La muerte de un amigo es uno de los infortunios más grandes de la vida. Uno se acostumbra tanto a la familiaridad con él, a la confianza y a la alegría de la vida compartida que hay resistencia en aceptar un acontecimiento así. Por eso la tristeza y el dolor. En el fondo sufrimos porque sabemos el valor de lo perdido, atisbamos su ausencia y descubrimos (finalmente) el profundo cariño por esa persona que ya era parte de la vida propia.
Estos sentimientos los experimento ahora mismo que he recibido la noticia de la partida de mi amigo Michelle Marsicovetere, una persona excepcional cuyas talentos y cualidades tuve la oportunidad de conocer, compartir y disfrutar a lo largo de estos últimos años. «Mike», como le decía con afecto, era una de esas personas con las que uno siente la dicha de vivir y con la que se podía olvidar gustosamente la vida consciente, como decía el poeta, para descubrir perspectivas nuevas y visiones distintas.
«Mike» solía combinar el sentido del humor con la seriedad del científico que se aplica para descubrir las leyes de la naturaleza. Era la encarnación del Quijote que soñaba con el Sancho realista. Sabía que la vida era dura, pero creía en la ficción de un mundo realizable, alcanzable con el sacrificio y el esfuerzo de personas con compromiso. Por eso, mi amigo, el que ahora extraño tanto, hablaba de Guatemala como una pasión realizable, un proyecto que estaba ahí, necesitada sólo de gente con buenas intenciones.

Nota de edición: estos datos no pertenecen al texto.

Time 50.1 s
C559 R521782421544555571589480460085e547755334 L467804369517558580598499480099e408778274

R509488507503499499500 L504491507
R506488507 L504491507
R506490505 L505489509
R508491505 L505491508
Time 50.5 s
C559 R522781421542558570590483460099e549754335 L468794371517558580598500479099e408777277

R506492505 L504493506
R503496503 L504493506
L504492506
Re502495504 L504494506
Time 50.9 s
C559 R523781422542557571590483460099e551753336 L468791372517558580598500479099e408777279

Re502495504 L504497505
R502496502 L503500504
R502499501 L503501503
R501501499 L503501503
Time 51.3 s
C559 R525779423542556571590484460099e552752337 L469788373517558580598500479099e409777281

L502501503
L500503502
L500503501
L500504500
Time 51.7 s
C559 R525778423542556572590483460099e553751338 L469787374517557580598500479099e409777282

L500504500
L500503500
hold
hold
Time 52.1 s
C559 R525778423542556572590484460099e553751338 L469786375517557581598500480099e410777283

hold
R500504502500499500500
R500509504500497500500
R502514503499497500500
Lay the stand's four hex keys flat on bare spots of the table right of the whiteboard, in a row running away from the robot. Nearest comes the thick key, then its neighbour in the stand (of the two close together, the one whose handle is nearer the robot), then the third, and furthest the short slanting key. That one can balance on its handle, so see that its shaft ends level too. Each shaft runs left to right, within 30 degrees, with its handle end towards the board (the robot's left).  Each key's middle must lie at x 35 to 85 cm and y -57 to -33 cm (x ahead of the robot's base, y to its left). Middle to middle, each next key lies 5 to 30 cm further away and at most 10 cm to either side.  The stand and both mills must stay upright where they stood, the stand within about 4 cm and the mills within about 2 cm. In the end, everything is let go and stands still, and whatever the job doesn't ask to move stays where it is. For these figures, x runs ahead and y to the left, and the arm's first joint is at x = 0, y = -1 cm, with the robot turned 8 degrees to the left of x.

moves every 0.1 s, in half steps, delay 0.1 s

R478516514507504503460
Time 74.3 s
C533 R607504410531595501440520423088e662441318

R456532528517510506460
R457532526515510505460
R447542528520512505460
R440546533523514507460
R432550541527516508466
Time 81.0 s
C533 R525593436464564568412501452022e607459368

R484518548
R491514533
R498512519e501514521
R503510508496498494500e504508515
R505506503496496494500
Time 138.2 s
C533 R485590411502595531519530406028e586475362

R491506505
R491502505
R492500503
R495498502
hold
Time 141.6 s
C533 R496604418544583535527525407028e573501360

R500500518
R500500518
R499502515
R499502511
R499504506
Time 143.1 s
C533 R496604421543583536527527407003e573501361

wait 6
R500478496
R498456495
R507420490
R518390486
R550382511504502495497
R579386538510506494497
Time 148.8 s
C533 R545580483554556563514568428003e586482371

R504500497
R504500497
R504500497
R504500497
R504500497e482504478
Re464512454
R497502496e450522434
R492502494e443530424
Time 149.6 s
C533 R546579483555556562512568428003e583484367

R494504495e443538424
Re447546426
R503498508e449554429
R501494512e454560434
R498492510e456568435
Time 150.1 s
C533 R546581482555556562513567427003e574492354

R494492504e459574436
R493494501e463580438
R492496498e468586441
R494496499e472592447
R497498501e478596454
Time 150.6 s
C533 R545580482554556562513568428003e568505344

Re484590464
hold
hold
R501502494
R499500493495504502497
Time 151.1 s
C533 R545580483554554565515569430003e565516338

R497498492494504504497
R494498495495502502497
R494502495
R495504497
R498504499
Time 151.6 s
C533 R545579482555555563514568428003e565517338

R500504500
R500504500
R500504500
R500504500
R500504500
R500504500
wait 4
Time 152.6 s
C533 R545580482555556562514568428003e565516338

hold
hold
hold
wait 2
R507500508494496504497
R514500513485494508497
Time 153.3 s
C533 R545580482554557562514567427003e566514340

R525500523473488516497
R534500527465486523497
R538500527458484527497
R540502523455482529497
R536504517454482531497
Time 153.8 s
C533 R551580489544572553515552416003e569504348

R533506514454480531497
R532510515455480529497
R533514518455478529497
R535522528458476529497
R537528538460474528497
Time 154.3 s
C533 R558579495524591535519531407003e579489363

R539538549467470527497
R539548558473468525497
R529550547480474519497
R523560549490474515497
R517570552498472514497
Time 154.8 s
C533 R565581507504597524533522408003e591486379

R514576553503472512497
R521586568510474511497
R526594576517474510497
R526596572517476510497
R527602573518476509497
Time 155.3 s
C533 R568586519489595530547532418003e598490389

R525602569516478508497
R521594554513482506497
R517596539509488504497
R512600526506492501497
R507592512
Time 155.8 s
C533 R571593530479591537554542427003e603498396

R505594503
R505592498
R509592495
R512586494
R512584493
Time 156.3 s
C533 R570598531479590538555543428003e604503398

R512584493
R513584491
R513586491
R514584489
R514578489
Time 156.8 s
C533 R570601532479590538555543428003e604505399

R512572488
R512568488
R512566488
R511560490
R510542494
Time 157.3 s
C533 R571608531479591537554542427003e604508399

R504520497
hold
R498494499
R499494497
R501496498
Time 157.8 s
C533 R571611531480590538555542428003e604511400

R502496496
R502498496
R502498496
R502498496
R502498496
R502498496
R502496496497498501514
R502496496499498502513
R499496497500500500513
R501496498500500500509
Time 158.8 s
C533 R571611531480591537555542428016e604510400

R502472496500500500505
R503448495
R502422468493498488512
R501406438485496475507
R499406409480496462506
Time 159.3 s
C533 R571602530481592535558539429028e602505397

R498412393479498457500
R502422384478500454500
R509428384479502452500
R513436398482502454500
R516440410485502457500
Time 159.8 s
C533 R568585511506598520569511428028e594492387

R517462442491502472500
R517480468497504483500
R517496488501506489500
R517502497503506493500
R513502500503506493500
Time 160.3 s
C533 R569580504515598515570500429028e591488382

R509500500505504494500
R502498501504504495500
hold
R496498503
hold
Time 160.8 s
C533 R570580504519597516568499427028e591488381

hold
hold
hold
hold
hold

Pero si Michelle vivía el futuro como el «ya, pero todavía no», ese lapso de espera lo hacía sufrir. Era uno de esos seres extraños con una sensibilidad divina: sufría ante el dolor ajeno y le dolía la pobreza moral y física del prójimo. Por eso su búsqueda constante de explicaciones, su rabia por un mundo que se resistía a la bondad y por la terrible terquedad humana. Consideraba que siempre había, sin embargo, una oportunidad y que nada estaba perdido.
Su fe y su desesperanza por el ser humano lo confrontaban a veces y le hacía tomar distancia y una actitud de escepticismo. El teatro humano para «Mike» era eso: un mundo en donde lo privativo era un tanto la falsedad. De aquí su desconfianza por lo religioso y su sospecha por las palabras que fácilmente expresaban bondad. La verdad, se podía deducir de lo que expresaba, no siempre está en la superficie, siempre había que profundizar. Por eso su amor a la palabra.
«Mike» era un conversador nato y parecía emplear el diálogo como una forma de búsqueda. No cedía, cuestionaba, fingía ceder, pero no era fácil de persuadir. Siempre estaba dispuesto a volver a los temas y a confrontar sus propias posiciones. A veces parecía invencible, pero era la forma en que le gustaba debatir internamente. Su hábito en la aplicación por el estudio le ayudaba a hilar fino y ser sutil en los problemas que se le presentaban.
Con la muerte de «Mike» se va el amigo, el hermano, el maestro y todo lo bueno que uno puede descubrir en la vida. Nos queda, sin embargo, el sentimiento de la dicha por las posibilidades de una existencia distinta, la oportunidad de saber que la amistad siempre es realizable y que la vida vale la pena si se vive bien. Justo como él.